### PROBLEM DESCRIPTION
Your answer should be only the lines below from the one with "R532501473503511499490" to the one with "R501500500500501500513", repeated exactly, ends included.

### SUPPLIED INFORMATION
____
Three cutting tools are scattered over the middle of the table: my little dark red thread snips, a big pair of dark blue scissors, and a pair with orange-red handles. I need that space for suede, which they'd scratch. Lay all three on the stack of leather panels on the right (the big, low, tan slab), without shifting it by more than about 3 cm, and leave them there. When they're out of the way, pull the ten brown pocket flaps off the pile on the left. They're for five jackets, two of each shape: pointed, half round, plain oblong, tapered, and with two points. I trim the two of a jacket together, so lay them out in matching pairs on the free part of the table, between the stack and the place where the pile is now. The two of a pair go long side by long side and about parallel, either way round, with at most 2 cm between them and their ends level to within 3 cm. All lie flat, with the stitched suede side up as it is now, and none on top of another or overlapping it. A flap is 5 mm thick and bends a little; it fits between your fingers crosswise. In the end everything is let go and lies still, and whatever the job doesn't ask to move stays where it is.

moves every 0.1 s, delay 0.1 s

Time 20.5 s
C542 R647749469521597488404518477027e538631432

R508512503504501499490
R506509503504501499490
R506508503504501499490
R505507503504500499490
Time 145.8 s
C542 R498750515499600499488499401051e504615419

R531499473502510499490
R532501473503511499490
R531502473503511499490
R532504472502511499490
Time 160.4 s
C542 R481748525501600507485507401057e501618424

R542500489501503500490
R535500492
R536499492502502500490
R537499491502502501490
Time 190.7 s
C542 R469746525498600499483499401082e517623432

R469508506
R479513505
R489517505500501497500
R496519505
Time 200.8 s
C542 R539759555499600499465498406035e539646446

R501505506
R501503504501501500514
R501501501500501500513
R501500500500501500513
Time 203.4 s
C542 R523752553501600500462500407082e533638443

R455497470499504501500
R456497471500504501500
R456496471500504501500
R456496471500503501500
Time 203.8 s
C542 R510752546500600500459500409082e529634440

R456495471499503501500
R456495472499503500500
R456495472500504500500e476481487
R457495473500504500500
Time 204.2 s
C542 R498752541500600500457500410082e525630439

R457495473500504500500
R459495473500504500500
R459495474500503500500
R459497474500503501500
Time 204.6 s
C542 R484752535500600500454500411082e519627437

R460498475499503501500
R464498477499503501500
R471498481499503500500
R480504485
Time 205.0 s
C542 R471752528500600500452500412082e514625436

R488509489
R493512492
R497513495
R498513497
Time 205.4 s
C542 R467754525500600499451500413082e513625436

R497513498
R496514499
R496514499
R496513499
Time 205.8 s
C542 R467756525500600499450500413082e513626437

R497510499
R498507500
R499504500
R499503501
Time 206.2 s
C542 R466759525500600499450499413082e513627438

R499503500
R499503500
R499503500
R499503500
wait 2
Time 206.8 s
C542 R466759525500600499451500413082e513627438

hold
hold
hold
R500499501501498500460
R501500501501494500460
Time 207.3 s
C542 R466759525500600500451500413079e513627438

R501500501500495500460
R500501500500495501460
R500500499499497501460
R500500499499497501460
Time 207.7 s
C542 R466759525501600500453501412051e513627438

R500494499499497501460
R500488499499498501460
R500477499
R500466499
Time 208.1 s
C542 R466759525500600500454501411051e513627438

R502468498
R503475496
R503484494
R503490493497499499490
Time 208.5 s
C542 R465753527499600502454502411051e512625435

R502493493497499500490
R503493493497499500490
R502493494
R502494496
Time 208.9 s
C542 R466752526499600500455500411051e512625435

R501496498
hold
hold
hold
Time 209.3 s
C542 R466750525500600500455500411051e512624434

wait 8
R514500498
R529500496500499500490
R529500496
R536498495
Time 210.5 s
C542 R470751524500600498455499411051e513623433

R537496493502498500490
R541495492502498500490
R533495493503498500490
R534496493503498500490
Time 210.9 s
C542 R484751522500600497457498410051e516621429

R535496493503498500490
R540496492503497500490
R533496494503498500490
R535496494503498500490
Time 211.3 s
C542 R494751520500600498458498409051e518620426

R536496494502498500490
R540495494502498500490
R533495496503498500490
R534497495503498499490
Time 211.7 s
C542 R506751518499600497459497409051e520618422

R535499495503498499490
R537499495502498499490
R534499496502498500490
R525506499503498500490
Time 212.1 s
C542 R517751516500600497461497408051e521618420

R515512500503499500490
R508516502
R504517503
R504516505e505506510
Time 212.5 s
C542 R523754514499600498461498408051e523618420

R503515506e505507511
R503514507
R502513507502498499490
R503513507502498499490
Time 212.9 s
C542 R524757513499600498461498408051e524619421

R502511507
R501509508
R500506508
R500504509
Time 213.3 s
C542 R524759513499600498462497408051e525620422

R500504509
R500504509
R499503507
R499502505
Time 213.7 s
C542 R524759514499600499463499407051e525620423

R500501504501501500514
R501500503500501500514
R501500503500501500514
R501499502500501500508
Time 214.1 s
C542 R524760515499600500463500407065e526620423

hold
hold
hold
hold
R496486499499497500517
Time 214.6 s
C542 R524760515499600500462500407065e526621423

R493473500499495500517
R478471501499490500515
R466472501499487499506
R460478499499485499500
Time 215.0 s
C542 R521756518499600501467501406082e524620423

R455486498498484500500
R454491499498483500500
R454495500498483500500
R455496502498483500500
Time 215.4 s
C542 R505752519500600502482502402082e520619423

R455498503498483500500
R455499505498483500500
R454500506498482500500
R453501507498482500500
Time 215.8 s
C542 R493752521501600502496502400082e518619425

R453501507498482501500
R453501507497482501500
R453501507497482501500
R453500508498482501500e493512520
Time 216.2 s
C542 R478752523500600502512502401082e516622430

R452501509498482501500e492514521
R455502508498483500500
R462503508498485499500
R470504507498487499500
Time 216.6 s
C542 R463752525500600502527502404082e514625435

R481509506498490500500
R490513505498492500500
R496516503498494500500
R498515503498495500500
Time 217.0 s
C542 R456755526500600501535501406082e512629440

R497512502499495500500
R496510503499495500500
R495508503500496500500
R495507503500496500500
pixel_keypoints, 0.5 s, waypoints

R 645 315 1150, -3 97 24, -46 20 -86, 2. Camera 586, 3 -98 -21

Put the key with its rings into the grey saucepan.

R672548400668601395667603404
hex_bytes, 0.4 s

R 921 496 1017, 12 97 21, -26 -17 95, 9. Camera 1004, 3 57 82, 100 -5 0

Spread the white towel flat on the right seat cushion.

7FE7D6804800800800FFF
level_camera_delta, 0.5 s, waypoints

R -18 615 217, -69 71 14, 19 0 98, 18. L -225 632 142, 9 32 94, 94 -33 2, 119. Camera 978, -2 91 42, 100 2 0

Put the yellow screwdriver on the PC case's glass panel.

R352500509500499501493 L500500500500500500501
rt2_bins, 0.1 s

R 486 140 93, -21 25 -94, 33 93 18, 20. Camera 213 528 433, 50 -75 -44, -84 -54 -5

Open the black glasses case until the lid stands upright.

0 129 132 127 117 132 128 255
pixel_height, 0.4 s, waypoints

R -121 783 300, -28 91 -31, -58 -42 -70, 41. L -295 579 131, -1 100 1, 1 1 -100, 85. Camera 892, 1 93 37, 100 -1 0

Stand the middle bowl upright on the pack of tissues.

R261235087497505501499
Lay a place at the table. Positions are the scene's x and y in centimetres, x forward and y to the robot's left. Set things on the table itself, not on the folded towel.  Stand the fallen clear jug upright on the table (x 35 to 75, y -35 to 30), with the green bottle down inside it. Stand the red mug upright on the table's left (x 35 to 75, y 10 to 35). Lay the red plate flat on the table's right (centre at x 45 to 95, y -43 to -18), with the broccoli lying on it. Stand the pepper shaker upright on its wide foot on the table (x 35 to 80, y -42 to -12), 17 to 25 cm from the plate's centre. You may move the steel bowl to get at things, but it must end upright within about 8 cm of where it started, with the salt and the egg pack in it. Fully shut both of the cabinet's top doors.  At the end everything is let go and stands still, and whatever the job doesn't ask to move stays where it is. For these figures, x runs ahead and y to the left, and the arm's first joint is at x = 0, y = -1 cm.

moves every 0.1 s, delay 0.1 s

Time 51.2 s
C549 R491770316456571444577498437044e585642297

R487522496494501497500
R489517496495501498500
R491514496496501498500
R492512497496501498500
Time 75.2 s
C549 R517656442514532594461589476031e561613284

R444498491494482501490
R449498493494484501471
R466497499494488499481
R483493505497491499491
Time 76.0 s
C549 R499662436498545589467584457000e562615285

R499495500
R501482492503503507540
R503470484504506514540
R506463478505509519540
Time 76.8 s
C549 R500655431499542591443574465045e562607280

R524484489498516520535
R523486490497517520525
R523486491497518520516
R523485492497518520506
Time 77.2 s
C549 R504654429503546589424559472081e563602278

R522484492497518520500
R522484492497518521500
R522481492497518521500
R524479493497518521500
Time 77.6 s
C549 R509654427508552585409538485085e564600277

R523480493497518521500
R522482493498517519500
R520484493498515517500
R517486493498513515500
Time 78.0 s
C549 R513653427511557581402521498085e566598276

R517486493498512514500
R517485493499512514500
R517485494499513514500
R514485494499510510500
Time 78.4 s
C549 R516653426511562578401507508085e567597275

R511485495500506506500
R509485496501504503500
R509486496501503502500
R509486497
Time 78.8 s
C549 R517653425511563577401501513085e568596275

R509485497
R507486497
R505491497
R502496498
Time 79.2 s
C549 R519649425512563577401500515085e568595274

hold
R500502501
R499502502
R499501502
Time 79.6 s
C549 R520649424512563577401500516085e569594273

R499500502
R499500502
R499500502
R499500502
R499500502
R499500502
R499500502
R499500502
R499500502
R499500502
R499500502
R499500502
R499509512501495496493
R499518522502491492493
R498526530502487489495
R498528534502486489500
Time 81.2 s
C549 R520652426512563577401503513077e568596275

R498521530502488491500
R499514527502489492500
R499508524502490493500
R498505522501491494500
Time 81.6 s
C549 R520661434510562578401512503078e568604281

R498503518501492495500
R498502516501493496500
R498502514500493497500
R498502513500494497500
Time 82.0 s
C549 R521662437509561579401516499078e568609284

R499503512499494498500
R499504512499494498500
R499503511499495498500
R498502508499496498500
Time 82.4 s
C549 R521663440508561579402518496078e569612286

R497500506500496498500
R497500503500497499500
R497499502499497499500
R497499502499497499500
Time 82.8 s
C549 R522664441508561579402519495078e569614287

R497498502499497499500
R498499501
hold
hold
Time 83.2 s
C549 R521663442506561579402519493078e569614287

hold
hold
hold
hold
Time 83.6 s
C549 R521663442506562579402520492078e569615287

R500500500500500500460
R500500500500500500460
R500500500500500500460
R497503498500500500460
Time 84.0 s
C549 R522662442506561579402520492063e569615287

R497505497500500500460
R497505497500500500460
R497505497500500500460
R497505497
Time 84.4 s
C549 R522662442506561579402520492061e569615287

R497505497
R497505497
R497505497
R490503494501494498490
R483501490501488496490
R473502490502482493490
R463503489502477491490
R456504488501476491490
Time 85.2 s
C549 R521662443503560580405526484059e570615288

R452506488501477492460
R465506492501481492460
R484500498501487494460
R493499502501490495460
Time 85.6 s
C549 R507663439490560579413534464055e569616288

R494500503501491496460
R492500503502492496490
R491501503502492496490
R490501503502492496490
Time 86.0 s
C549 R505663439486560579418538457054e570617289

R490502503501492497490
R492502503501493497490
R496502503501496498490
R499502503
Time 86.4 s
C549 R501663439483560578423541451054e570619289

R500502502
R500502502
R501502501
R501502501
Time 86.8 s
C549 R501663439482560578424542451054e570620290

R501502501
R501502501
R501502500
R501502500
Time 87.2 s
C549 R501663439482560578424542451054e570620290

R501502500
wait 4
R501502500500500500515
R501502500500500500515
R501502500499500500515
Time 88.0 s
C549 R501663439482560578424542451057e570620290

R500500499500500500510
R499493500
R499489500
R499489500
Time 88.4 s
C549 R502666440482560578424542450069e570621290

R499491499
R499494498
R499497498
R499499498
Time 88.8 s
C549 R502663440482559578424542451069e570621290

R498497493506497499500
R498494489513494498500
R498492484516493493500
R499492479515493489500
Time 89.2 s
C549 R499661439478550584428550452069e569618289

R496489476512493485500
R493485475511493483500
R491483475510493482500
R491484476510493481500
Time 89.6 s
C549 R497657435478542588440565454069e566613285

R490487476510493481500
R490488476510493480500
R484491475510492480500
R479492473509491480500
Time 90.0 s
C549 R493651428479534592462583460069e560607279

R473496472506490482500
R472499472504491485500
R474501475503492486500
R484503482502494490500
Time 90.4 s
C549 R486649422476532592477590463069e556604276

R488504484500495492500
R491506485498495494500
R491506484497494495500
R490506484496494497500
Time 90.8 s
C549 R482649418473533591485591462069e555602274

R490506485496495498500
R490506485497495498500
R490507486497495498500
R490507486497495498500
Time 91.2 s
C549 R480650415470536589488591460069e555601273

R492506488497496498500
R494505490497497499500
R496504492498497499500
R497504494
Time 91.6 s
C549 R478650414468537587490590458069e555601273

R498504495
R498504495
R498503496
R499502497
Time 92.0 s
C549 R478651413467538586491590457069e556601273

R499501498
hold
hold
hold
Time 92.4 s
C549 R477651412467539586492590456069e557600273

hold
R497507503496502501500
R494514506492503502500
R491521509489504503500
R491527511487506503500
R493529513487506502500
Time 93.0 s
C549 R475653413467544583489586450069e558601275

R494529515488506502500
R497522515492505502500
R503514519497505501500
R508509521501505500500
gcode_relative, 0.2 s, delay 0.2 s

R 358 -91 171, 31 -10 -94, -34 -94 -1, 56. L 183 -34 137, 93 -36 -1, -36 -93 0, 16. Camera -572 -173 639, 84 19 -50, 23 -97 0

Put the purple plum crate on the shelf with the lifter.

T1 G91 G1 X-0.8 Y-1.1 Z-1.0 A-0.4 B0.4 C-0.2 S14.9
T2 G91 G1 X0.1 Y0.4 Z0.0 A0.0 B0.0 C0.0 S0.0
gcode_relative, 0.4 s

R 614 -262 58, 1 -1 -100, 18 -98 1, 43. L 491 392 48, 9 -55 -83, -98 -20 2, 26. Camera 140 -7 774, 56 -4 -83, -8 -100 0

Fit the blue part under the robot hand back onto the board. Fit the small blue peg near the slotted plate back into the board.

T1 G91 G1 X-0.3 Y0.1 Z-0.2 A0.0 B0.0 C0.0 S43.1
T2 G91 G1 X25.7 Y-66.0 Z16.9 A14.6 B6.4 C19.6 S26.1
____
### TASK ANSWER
R532501473503511499490
R531502473503511499490
R532504472502511499490
Time 160.4 s
C542 R481748525501600507485507401057e501618424

R542500489501503500490
R535500492
R536499492502502500490
R537499491502502501490
Time 190.7 s
C542 R469746525498600499483499401082e517623432

R469508506
R479513505
R489517505500501497500
R496519505
Time 200.8 s
C542 R539759555499600499465498406035e539646446

R501505506
R501503504501501500514
R501501501500501500513
R501500500500501500513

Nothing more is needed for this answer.